I also thought that the tone of the entry betrayed certain aspects of your own thinking. Although I thought that your reasoning was astute and the tone of bruised naivete was effective, it’s really strange that you did not cut those two people more slack. You write about Yemenis with such compassion, even the ones who harass you for money for hours. And I know that you’d never publicly post about one of your classmates that way, even someone that you hated.

I think that the reason you felt justified in making these comments was because these were two people in a position of power. But, honestly, these are not public figures. And it might have been better to think of them less as “diplomats” than as “social acquaintances who happen to work at the Embassy.” And see how, if you had thought of them more in the same way as you’d think of your classmates, whether how you wrote and talked about them might have changed.

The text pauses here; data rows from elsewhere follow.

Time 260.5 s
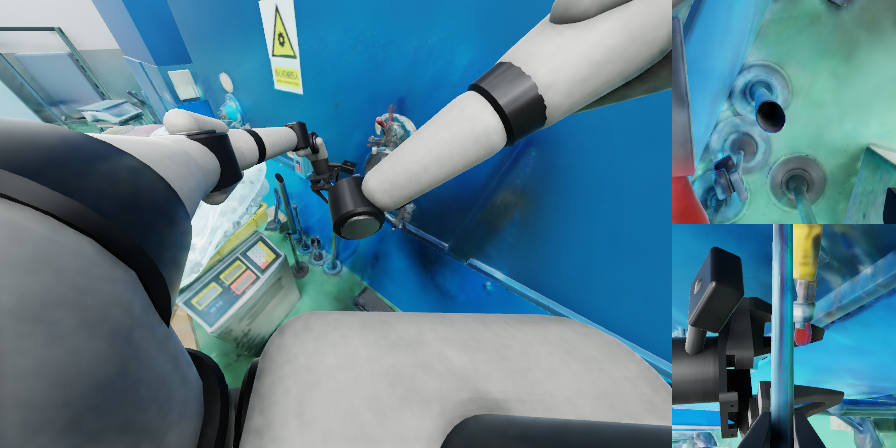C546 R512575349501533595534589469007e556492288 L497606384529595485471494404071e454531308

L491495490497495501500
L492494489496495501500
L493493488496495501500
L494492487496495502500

So, to summarize. It was a fun, well-written post that had one or two genuine insights. But, real bloggers and columnist alienate and bash people because they know that someone is going to read what they write and that it’s somehow going to matter. Since your blog is small, the the net good is so much lower than it would be for them. Finally, it might be worth thinking about whether you actually did these people something of an injustice in ignoring their own feelings.
…..”

My blog is indeed small, and I never thought what I wrote would make it back to the source. I feel like a gossiping schoolchild, whose friend has found out I’d been bashing them to get ahead myself. I still believe words are weak to convey truth. But I’ve been reminded how incredibly powerful writing can be.